In the therapeutic landscape of BC, both immunotherapy and chemotherapy have garnered significant attention. Specifically, ICIs represent a crucial milestone in the evolution of oncological treatments (47). These agents enhance the T-cell immune response against tumors by modulating the activity of key molecules including CTLA-4, PD-1, and PD-L1. Recent research has shown the immune checkpoints are aberrant during degradation and presentation in lysosomes of cancer cells, suggesting they contribute to the mechanisms of tumor immune evasion (48). To delineate therapeutic responsiveness, we forecasted the efficacy of immunotherapy across two risk groups. Our evaluations, anchored in both TIDE and IPS methodologies, indicated a pronounced benefit of immunotherapy for low-risk BC patients. The GSE91061 cohort validated the capability of our signature to forecast the effectiveness of immunotherapy treatments. The GSE67501 cohort did not show a statistically significant difference in the proportion of patients with low-risk ratings who responded, but this could be attributed to constraints in the sample size of immunotherapy patients. Nonetheless, the findings from two immunotherapy cohorts hinted at a potential association between risk score and immunotherapy efficacy. Literature has denoted that treatments aimed at PD-1/PD-L1 are particularly potent in “hot tumors”, characterized by an abundant presence of CD8 T cells (49). Hence, synthesizing the insights from the immune microenvironment, IPS, and TIDE, it was inferred that tumors within the low-risk group predominantly align with the “hot tumor” profile, rendering them more amenable to subsequent immunotherapy. The results of our approach might offer valuable details for patients who have been sensitive to immunotherapy.

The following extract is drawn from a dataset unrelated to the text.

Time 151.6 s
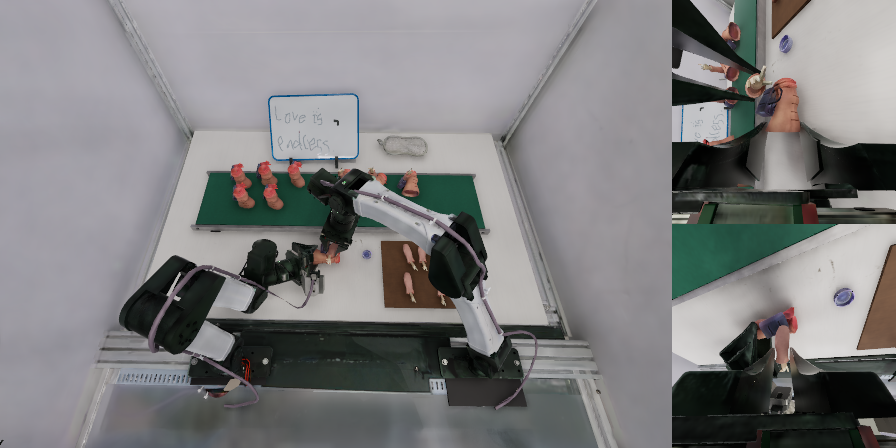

Furthermore, our risk scores exhibited a correlation with sensitivity to certain chemotherapeutic drugs that are common in clinical practice. Three chemotherapeutic medicines that exhibited a strong association with risk scores warrant our attention: Cytarabine, Olaparib, and Vinorelbine. Cytarabine, known for its role in inhibiting DNA synthesis in vivo, was predominantly employed in treating leukemias and lymphomas (50). The cellular lysosomal mass exhibited a notable increase subsequent to developing resistance to Cytarabine, as reported in a previous study (51). This observation suggested a potential involvement of lysosomes in the underlying mechanism of resistance to Cytarabin-based chemotherapy. Olaparib, an inhibitor of poly ADP-ribose polymerase (PARP), has received approval for the treatment of HER2-negative, germline BRCA1/2-mutated metastatic BC (52). Recent studies indicated that in prostate cancer cells, Olaparib undergoes lysosomal degradation, a pathway potentially linked to drug resistance (53). Vinorelbine, a periwinkle alkaloid derivative, has been a conventional therapeutic for metastatic BC (54). In summation, our data proposed a theoretical foundation for the role of lysosomes in influencing the chemotherapeutic drug sensitivity, thereby offering additional insight into BC treatment strategies.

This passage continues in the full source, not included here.